Я замечаю, что благодаря маме у меня развилось классовое сознание: я не то чтобы очень уж косо смотрел на людей за пределами мира среднего сословия да и не понимал, что мы принадлежим к этому миру. Однако мои гости не должны были ни носить рабочие комбинезоны, ни иметь помятые лица, ни говорить на вермландском диалекте — ведь им предстояло беседовать с мамой. Я не морщил нос, глядя на этих «других», однако встречался с ними исключительно в условиях, когда они выполняли свою работу. Вне работы они не существовали. Ходить за молоком на арендаторский хутор — огромная радость, там пахло сеном и парным молоком, там гремели цепи, а мычание коров и кудахтанье кур вызывали ощущение чуть ли не греховного восторга, не менее приятно было поболтать с Янссоном, послушать матросские песни про моря-океаны, о которых он мечтал всю жизнь, — да, мне очень там нравилось. Но те, кто работал на ферме, только там и были на месте, вытаскивать их оттуда нельзя. Мыслимое ли дело — конфузить их нашими манерами, нашими запахами, нашими словами. Вдобавок я понятия не имею, каким виделся им, когда приходил с пустым молочным бидоном, в невероятно опрятном костюмчике, который опасался испачкать, понятия не имею, как они воспринимали мой страх перед животными и мои не по годам взрослые реплики, падавшие в коровий навоз, будто кусочки сахара. Тамошние ребятишки при моем появлении всегда затихали, разбегались и наверняка даже замечаний по моему адресу не отпускали — молчали обо мне, потому что я был другой породы.

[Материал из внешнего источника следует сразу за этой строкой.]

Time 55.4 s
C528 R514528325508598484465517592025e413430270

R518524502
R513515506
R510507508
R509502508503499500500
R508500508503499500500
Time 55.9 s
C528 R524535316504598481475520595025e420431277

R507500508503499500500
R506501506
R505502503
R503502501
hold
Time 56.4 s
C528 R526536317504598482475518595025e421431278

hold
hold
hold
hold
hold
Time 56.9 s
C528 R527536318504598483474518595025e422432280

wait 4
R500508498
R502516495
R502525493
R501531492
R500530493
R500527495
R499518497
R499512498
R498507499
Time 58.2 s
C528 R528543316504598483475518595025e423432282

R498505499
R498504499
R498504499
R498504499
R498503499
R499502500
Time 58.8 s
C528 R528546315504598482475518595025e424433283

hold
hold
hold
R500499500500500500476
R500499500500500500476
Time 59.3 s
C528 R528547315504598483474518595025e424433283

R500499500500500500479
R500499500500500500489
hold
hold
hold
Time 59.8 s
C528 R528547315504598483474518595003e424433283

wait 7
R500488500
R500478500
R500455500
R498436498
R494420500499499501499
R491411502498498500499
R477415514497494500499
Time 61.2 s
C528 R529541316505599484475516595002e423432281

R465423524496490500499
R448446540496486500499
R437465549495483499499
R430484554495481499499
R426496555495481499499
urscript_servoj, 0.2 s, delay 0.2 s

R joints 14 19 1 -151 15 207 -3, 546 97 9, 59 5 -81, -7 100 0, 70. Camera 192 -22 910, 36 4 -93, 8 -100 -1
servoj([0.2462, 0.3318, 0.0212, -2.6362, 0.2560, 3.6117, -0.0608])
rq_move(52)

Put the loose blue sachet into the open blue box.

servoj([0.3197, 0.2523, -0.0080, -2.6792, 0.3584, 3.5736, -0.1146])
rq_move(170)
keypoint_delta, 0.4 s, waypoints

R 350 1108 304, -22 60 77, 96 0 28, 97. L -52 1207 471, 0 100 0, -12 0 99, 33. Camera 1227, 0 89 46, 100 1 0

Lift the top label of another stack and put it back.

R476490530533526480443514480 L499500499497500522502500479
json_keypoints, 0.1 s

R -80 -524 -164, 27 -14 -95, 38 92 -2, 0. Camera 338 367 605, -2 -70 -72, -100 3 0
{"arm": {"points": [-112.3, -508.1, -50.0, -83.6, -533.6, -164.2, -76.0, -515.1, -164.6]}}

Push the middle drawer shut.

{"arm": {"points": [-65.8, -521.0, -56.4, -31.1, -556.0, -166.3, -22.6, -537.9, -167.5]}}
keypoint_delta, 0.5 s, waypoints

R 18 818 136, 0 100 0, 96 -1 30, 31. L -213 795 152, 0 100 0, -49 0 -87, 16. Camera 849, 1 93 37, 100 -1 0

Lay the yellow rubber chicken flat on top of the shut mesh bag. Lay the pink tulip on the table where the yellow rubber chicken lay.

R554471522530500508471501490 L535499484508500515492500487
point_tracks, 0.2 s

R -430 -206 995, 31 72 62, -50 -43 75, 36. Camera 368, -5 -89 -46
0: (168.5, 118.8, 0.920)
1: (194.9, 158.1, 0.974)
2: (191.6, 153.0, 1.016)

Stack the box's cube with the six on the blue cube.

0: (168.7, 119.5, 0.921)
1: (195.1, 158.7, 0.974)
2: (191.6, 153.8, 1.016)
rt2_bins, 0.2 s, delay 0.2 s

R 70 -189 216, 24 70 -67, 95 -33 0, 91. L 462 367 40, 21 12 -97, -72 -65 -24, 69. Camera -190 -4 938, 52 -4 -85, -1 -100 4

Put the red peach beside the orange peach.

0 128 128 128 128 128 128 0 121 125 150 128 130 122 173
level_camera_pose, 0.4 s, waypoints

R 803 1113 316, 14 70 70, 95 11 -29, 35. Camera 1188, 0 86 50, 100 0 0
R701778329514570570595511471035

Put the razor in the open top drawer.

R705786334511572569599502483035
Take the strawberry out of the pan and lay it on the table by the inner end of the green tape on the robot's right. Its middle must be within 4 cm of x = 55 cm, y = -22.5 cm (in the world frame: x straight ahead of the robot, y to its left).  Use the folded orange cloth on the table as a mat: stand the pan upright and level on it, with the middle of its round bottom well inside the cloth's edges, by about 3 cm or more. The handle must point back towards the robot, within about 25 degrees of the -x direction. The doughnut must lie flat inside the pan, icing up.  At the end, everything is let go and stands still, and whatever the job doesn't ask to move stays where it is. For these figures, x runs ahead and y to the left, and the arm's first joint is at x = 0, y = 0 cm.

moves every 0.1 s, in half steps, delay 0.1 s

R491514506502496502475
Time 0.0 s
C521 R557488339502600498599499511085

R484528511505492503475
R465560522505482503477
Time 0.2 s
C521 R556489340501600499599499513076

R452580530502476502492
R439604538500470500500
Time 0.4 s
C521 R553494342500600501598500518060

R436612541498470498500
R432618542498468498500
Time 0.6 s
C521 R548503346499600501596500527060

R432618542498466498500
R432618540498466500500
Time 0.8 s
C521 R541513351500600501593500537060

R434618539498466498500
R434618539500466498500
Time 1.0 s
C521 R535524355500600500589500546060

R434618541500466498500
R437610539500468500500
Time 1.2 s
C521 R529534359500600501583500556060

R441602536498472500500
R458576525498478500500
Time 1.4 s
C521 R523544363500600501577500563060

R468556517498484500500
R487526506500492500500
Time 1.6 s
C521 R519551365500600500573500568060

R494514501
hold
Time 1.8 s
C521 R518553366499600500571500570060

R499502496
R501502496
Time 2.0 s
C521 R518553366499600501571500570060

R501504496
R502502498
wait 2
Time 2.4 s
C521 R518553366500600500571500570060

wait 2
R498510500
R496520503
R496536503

А вот в пределах среднего сословия я, как мне казалось, имел свободу выбора: до поры до времени я воображал, что если человек умеет произнести слово «изысканный» так, как его произносила мама, то, значит, он тебе ровня, значит, все границы открыты. Но я ошибался. Стоило мне будто невзначай назвать несколько имен — и я вдруг услышал, что есть еще и верхняя граница. С настоящими богачами и с теми, кто слыл таковыми, она знаться отказалась. «Такая аристократичная публика, — сказала она и отвернулась. — Нам нечего им предложить». И мой мир разом съежился до узенькой щелки. У Валентина, заместителя директора банка, изъян был в том, что он часто ездил в Стокгольм, в Оперу, а его жена закупала провизию в Карлстаде. Еще один мой кандидат летал на самолете в Италию и с тех пор обожал лазанью. Мир съеживался, но разочарования я не чувствовал, ведь разочарования рождаются из обманов, а меня никто не обманывал. Удивление — вот что я чувствовал, телесная оболочка сомкнулась вокруг меня еще теснее. Изолированность. Обособленность.
Мама, возвышенная до истинной Пенелопы, мыла посуду, а я вызвался вытирать бокалы, которым предстояло стать оружием в борьбе, но не против кого-то или чего-то, а за Сиднера.
— Ты не отказался от мысли устроить праздник?
— Нет, мама.
Мне хотелось видеть сверкающее оружие, решительные движения — в противовес всей той женственности, которая меня окружала, но как раз об этом я заикнуться не смел, потому что видел ее хрупкость и одиночество и не мог, не мог уличить ее в несостоятельности.
— Но мы, наверное, можем подождать до Пасхи?
— Главное, чтобы праздник вообще состоялся.
Вдруг к тому времени на пороге появится Сиднер?
Но Одиссею, с намереньем хитрым в уме,
на пороге
Двери широкой велел Телемах поместиться;
подвинув
К ней небольшую, простую скамейку и низенький
столик,
Часть потрохов он принес, золотой благовонным
наполнил
Кубок вином и, его подавая, сказал Одиссею:
«Здесь ты сиди и вином утешайся с моими гостями,
Новых обид не страшася; рукам женихов я не дам уж
Воли; мой дом не гостиница, где произвольно
пирует
Всякая сволочь, а дом Одиссеев, царево жилище.